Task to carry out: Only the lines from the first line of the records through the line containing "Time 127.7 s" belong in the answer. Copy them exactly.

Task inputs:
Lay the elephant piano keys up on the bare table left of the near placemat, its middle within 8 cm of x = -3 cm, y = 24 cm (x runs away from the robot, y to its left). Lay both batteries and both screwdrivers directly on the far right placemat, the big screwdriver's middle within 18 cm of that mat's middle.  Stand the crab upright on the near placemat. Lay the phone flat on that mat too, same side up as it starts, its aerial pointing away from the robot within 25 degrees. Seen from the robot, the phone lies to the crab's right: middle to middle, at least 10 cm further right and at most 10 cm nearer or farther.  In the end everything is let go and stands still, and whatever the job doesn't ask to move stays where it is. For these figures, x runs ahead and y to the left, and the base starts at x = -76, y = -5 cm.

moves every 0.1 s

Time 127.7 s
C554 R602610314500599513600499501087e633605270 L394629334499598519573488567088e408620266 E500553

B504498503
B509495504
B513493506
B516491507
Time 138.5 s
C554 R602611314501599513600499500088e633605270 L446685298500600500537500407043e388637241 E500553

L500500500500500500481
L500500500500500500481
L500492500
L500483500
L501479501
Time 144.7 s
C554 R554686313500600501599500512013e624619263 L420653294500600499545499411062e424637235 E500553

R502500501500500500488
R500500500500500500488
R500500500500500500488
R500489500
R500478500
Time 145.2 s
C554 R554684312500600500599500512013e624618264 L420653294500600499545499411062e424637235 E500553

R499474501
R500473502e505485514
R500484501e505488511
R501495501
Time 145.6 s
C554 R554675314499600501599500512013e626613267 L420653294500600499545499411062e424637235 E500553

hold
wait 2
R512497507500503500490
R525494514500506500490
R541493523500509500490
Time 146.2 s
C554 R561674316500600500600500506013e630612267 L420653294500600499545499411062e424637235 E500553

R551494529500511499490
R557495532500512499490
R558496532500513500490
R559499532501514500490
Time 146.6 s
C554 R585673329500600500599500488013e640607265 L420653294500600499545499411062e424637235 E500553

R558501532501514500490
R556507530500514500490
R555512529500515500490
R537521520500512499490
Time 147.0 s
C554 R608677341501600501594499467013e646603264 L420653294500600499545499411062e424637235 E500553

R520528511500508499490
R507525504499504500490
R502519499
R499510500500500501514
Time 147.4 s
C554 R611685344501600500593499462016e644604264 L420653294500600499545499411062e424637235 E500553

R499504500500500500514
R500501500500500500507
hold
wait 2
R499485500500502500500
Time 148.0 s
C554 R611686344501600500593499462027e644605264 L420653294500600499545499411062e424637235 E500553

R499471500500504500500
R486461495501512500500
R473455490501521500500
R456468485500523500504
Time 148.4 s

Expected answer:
Lay the elephant piano keys up on the bare table left of the near placemat, its middle within 8 cm of x = -3 cm, y = 24 cm (x runs away from the robot, y to its left). Lay both batteries and both screwdrivers directly on the far right placemat, the big screwdriver's middle within 18 cm of that mat's middle.  Stand the crab upright on the near placemat. Lay the phone flat on that mat too, same side up as it starts, its aerial pointing away from the robot within 25 degrees. Seen from the robot, the phone lies to the crab's right: middle to middle, at least 10 cm further right and at most 10 cm nearer or farther.  In the end everything is let go and stands still, and whatever the job doesn't ask to move stays where it is. For these figures, x runs ahead and y to the left, and the base starts at x = -76, y = -5 cm.

moves every 0.1 s

Time 127.7 s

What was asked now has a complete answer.